Axis Securities and Government Support for EV Innovation
Axis Securities has highlighted the increasing accessibility of electric vehicles (EVs) due to government subsidies and declining battery prices. While EVs often have higher upfront costs compared to traditional internal combustion engine (ICE) vehicles, these factors are playing a crucial role in making them more affordable for consumers.
Key Points:
- Government Subsidies: Government incentives and subsidies are providing significant financial support to EV buyers, offsetting a portion of the higher upfront costs.
- Declining Battery Prices: The cost of batteries, a major component of EVs, has been steadily decreasing over time, making EVs more affordable for consumers.
- Increased Accessibility: These factors combined are making EVs more accessible to a wider range of consumers, contributing to the growth of the electric vehicle market.

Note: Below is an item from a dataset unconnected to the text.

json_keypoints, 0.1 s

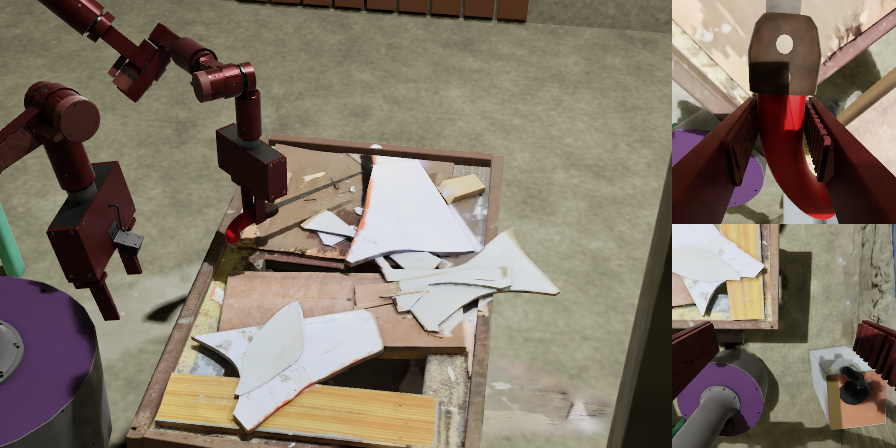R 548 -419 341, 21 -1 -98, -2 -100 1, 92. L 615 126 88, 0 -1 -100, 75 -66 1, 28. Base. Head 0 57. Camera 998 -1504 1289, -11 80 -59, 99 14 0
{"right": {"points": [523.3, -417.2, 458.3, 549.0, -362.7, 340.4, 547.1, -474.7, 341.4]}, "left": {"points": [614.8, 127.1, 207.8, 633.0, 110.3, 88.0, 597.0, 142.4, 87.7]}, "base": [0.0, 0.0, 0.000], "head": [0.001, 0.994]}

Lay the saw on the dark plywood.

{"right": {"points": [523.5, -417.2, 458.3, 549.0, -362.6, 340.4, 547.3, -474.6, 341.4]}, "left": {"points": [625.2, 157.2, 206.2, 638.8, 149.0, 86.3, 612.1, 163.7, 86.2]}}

The Growing Appeal of Electric Vehicles: A Cost-Effective Choice
While EVs may have higher upfront costs compared to traditional internal combustion engine (ICE) vehicles, they offer significant long-term savings. The lower operational costs, including lower electricity prices and reduced maintenance expenses, make EVs a more cost-effective choice over time.
Advancements in battery technology are further enhancing the appeal of EVs. Improved battery performance and range have helped alleviate range anxiety concerns, making EVs more practical for daily use.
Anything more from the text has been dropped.